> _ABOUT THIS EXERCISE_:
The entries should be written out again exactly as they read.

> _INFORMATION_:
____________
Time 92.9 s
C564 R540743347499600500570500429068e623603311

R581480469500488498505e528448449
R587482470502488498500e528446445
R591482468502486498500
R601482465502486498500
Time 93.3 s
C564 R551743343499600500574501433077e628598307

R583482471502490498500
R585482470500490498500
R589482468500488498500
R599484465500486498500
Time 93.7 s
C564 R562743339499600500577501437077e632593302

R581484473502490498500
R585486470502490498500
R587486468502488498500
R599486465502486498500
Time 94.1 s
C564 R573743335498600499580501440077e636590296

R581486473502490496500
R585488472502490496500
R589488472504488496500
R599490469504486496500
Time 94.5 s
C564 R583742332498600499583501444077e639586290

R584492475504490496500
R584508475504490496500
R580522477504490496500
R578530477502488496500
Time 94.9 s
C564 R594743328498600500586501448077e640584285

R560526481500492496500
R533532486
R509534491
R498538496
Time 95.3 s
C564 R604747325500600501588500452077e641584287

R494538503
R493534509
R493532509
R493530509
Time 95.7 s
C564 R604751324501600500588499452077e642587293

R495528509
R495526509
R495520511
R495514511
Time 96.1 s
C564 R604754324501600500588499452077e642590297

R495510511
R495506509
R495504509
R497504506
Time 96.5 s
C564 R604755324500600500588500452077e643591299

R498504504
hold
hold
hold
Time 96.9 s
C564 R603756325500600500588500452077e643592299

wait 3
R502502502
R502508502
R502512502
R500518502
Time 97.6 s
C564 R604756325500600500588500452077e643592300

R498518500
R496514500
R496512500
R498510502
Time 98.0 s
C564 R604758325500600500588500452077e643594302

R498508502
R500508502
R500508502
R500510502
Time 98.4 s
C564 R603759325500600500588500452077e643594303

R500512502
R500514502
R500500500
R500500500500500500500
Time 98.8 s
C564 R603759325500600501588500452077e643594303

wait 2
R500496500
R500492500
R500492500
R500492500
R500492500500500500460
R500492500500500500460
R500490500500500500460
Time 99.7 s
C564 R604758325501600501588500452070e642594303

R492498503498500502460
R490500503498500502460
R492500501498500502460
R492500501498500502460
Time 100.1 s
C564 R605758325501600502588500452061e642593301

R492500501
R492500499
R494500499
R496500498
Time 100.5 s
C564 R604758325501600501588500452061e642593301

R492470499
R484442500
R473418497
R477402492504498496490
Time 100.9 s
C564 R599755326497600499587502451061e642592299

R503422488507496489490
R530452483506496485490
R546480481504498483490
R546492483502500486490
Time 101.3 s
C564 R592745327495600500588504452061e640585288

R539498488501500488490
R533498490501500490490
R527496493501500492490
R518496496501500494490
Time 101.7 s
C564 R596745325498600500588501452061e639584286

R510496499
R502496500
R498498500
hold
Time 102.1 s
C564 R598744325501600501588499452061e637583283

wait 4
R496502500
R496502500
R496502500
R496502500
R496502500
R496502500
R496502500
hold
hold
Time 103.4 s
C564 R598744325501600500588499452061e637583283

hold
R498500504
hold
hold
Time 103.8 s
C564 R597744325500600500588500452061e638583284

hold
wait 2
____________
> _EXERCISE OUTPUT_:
Time 92.9 s
C564 R540743347499600500570500429068e623603311

R581480469500488498505e528448449
R587482470502488498500e528446445
R591482468502486498500
R601482465502486498500
Time 93.3 s
C564 R551743343499600500574501433077e628598307

R583482471502490498500
R585482470500490498500
R589482468500488498500
R599484465500486498500
Time 93.7 s
C564 R562743339499600500577501437077e632593302

R581484473502490498500
R585486470502490498500
R587486468502488498500
R599486465502486498500
Time 94.1 s
C564 R573743335498600499580501440077e636590296

R581486473502490496500
R585488472502490496500
R589488472504488496500
R599490469504486496500
Time 94.5 s
C564 R583742332498600499583501444077e639586290

R584492475504490496500
R584508475504490496500
R580522477504490496500
R578530477502488496500
Time 94.9 s
C564 R594743328498600500586501448077e640584285

R560526481500492496500
R533532486
R509534491
R498538496
Time 95.3 s
C564 R604747325500600501588500452077e641584287

R494538503
R493534509
R493532509
R493530509
Time 95.7 s
C564 R604751324501600500588499452077e642587293

R495528509
R495526509
R495520511
R495514511
Time 96.1 s
C564 R604754324501600500588499452077e642590297

R495510511
R495506509
R495504509
R497504506
Time 96.5 s
C564 R604755324500600500588500452077e643591299

R498504504
hold
hold
hold
Time 96.9 s
C564 R603756325500600500588500452077e643592299

wait 3
R502502502
R502508502
R502512502
R500518502
Time 97.6 s
C564 R604756325500600500588500452077e643592300

R498518500
R496514500
R496512500
R498510502
Time 98.0 s
C564 R604758325500600500588500452077e643594302

R498508502
R500508502
R500508502
R500510502
Time 98.4 s
C564 R603759325500600500588500452077e643594303

R500512502
R500514502
R500500500
R500500500500500500500
Time 98.8 s
C564 R603759325500600501588500452077e643594303

wait 2
R500496500
R500492500
R500492500
R500492500
R500492500500500500460
R500492500500500500460
R500490500500500500460
Time 99.7 s
C564 R604758325501600501588500452070e642594303

R492498503498500502460
R490500503498500502460
R492500501498500502460
R492500501498500502460
Time 100.1 s
C564 R605758325501600502588500452061e642593301

R492500501
R492500499
R494500499
R496500498
Time 100.5 s
C564 R604758325501600501588500452061e642593301

R492470499
R484442500
R473418497
R477402492504498496490
Time 100.9 s
C564 R599755326497600499587502451061e642592299

R503422488507496489490
R530452483506496485490
R546480481504498483490
R546492483502500486490
Time 101.3 s
C564 R592745327495600500588504452061e640585288

R539498488501500488490
R533498490501500490490
R527496493501500492490
R518496496501500494490
Time 101.7 s
C564 R596745325498600500588501452061e639584286

R510496499
R502496500
R498498500
hold
Time 102.1 s
C564 R598744325501600501588499452061e637583283

wait 4
R496502500
R496502500
R496502500
R496502500
R496502500
R496502500
R496502500
hold
hold
Time 103.4 s
C564 R598744325501600500588499452061e637583283

hold
R498500504
hold
hold
Time 103.8 s
C564 R597744325500600500588500452061e638583284

hold
wait 2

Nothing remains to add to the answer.